どのような対策で電力使用率を引き下げたのか
電力の需給ひっ迫予想に対して、表2(2)の実績値では、電力使用率が97%を下回り、危機的な状況を回避できた(すなわち予備率が3%を超えて電力を確保できた)。
それでは、実際にどのような対策で電力使用率を引き下げたのだろうか。
最も危機的であった、使用率が100%になると予想されていた6月29日の時間別の需給状況を、表3(1)の午前、表3(2)の午後に分けて見てみよう。
表3 2022年6月29日における電力の需給状況(赤枠は注目点)
※需要は、「火力」「水力」「バイオマス」「太陽光」「風力」「揚水」「連系線」の合計値。
(注)供給力=需要+供給予備力、使用率=需要÷供給力
[出典]東京電力パワーグリッドの公開データをもとに自然エネルギー財団が作成
出所 自然エネルギー財団・メディアセミナー「電力システムの柔軟性:6月下旬の東京エリアの電力需給ひっ迫」、2022年7月28日
表3(1)と表3(2)のそれぞれ下の詳細な表は、6月29日当日の東京電力PGの需要に対する供給力が、火力発電、水力発電、バイオマス発電、太陽光発電、風力発電、揚水発電、連系線(他の電力エリアからの電力融通)となっていたことを示している。
〔1〕6月29日の午前:太陽光の供給力が1,134万kW(20%以上)へ
6月29日の午前〔表3(1)〕の実績を見ると、9時〜10時〔表3(1)の青色の網掛け部分〕が使用率のピーク(96%)に達していた。
「この表3(1)で注目していただきたいのは、赤枠で囲った太陽光、揚水、そして連系線で、これらが非常に重要な役割を発揮したことがわかります。
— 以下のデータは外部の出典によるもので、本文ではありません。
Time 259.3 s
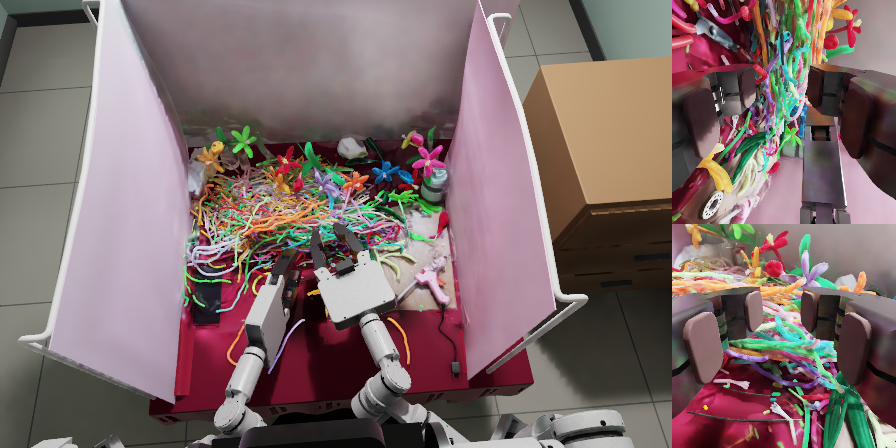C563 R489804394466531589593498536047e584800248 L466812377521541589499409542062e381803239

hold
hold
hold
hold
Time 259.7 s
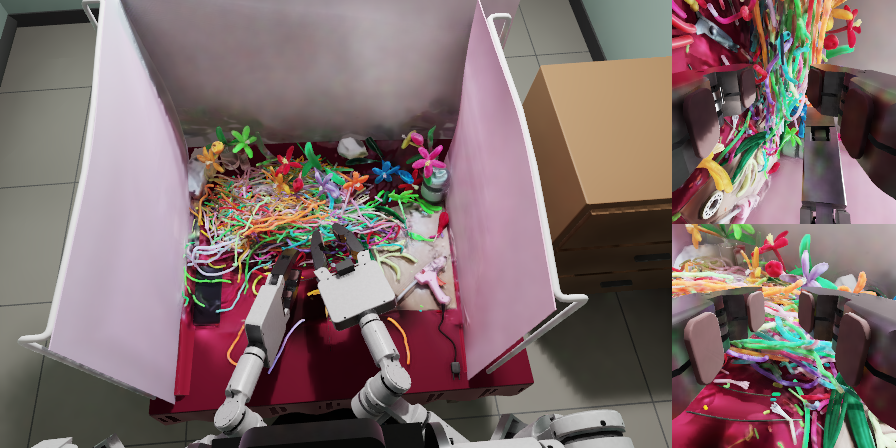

例えば、太陽光に関しては9時〜10時で、1,000万kWを超える電力供給(1,134万kW)を実施しています。これは、需要〔4,776万kW、表3(1)左〕に対して23.7%(=1,134万kW÷4,776万kW)と、2割を超えるほど重要な供給源になったということがわかります」(石田氏)。
さらに、「注目すべきは揚水発電です。揚水発電とは、図1に示すように、2つの大きなダムを上部と下部に建設し、余剰電力があった場合に、下の池から上の池に余剰電力で水を吸い上げる。そして電力が足りなくなると、この上のダムに貯めた水を下のダムに落として、水力発電と同じように電力供給する方法です。
6月29日の午前〔表3(1)〕では、使用率がピークとなる9時〜10時の間、揚水発電はマイナス(−83万kW)になっていますが、これは余剰電力を使って水をくみ上げている状態です。しかし10時〜11時には揚水発電は21万kW、11時〜12時には32万kWというように、揚水発電で発電が開始されています。このように揚水発電は、電力系統用の大型蓄電池のような役割を果たしているのです」と石田氏は続けた。
さらに石田氏は、「9時〜10時では、連系線によって580万kWが他の電力エリアから供給され、これらを総合して実績(使用率ピーク)でも同時間帯には96%(予備率4%)に収まったのです」と、多様な対策によって需給ひっ迫が回避できたことを解説した。
〔2〕6月29日の午後:揚水発電の供給力が602万kW(約12%)へ
次に表3(2)の6月29日午後を見ると、当初は16時〜17時に使用率ピークが100%に達してしまう(予備率0%)と予想されていたが、表3(2)の下表の実績を見ると、太陽光は475万kW〔表3(2)の青色の網掛け部分〕と、需要の1割近くを供給している。また、揚水発電は、午後に入ってからどんどん供給量を増し、16時〜17時には600万kWを超える供給量(602万kW、約12%)になっている。そして連系線からも、6月29日午後では約600万kW前後が供給されている。
「太陽光、揚水、連系線などと、供給力の中心になっている火力と組み合わせることによって、需要に対する十分な供給力を提供できたのです。その結果、使用率ピークは90%で収まり、午後の時間帯は最高でも92%となりました。これによって、需給状況としては心配のないところに落ち着いたのです」(石田氏)。